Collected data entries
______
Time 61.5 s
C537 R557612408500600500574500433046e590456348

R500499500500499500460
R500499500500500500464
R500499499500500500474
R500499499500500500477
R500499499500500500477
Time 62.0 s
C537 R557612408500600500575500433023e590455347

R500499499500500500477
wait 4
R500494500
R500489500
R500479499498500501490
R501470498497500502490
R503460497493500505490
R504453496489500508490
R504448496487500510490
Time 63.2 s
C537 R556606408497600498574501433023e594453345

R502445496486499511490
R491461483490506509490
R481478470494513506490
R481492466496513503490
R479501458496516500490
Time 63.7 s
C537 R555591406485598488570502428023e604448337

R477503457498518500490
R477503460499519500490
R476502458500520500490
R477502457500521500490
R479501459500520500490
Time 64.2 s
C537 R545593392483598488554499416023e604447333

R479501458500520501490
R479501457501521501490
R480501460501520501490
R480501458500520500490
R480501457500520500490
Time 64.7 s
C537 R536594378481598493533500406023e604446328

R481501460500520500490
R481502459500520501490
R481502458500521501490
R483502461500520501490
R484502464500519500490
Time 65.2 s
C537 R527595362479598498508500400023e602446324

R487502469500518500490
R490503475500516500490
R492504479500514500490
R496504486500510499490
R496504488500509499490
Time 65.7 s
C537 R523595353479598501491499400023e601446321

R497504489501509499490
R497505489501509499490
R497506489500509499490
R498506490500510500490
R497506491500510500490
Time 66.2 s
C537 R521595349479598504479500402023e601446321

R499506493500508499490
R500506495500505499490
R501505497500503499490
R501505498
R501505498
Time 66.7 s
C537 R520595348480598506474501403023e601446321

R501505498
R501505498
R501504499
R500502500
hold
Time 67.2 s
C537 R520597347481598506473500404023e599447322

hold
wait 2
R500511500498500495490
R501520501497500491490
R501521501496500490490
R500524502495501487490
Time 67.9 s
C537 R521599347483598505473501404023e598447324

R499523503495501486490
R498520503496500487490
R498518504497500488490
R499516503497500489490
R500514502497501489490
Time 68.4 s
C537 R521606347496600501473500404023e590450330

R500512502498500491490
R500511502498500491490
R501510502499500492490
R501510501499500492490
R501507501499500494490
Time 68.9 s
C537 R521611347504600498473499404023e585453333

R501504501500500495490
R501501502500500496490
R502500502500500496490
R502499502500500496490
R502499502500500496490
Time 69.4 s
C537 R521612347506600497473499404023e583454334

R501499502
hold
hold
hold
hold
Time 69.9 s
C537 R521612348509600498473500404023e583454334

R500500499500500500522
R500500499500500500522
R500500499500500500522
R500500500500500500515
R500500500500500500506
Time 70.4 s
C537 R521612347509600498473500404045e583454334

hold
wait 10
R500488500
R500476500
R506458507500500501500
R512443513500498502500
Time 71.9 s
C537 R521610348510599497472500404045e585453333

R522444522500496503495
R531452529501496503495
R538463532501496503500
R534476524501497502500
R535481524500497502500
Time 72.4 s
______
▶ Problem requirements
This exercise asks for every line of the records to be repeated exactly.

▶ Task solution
Time 61.5 s
C537 R557612408500600500574500433046e590456348

R500499500500499500460
R500499500500500500464
R500499499500500500474
R500499499500500500477
R500499499500500500477
Time 62.0 s
C537 R557612408500600500575500433023e590455347

R500499499500500500477
wait 4
R500494500
R500489500
R500479499498500501490
R501470498497500502490
R503460497493500505490
R504453496489500508490
R504448496487500510490
Time 63.2 s
C537 R556606408497600498574501433023e594453345

R502445496486499511490
R491461483490506509490
R481478470494513506490
R481492466496513503490
R479501458496516500490
Time 63.7 s
C537 R555591406485598488570502428023e604448337

R477503457498518500490
R477503460499519500490
R476502458500520500490
R477502457500521500490
R479501459500520500490
Time 64.2 s
C537 R545593392483598488554499416023e604447333

R479501458500520501490
R479501457501521501490
R480501460501520501490
R480501458500520500490
R480501457500520500490
Time 64.7 s
C537 R536594378481598493533500406023e604446328

R481501460500520500490
R481502459500520501490
R481502458500521501490
R483502461500520501490
R484502464500519500490
Time 65.2 s
C537 R527595362479598498508500400023e602446324

R487502469500518500490
R490503475500516500490
R492504479500514500490
R496504486500510499490
R496504488500509499490
Time 65.7 s
C537 R523595353479598501491499400023e601446321

R497504489501509499490
R497505489501509499490
R497506489500509499490
R498506490500510500490
R497506491500510500490
Time 66.2 s
C537 R521595349479598504479500402023e601446321

R499506493500508499490
R500506495500505499490
R501505497500503499490
R501505498
R501505498
Time 66.7 s
C537 R520595348480598506474501403023e601446321

R501505498
R501505498
R501504499
R500502500
hold
Time 67.2 s
C537 R520597347481598506473500404023e599447322

hold
wait 2
R500511500498500495490
R501520501497500491490
R501521501496500490490
R500524502495501487490
Time 67.9 s
C537 R521599347483598505473501404023e598447324

R499523503495501486490
R498520503496500487490
R498518504497500488490
R499516503497500489490
R500514502497501489490
Time 68.4 s
C537 R521606347496600501473500404023e590450330

R500512502498500491490
R500511502498500491490
R501510502499500492490
R501510501499500492490
R501507501499500494490
Time 68.9 s
C537 R521611347504600498473499404023e585453333

R501504501500500495490
R501501502500500496490
R502500502500500496490
R502499502500500496490
R502499502500500496490
Time 69.4 s
C537 R521612347506600497473499404023e583454334

R501499502
hold
hold
hold
hold
Time 69.9 s
C537 R521612348509600498473500404023e583454334

R500500499500500500522
R500500499500500500522
R500500499500500500522
R500500500500500500515
R500500500500500500506
Time 70.4 s
C537 R521612347509600498473500404045e583454334

hold
wait 10
R500488500
R500476500
R506458507500500501500
R512443513500498502500
Time 71.9 s
C537 R521610348510599497472500404045e585453333

R522444522500496503495
R531452529501496503495
R538463532501496503500
R534476524501497502500
R535481524500497502500
Time 72.4 s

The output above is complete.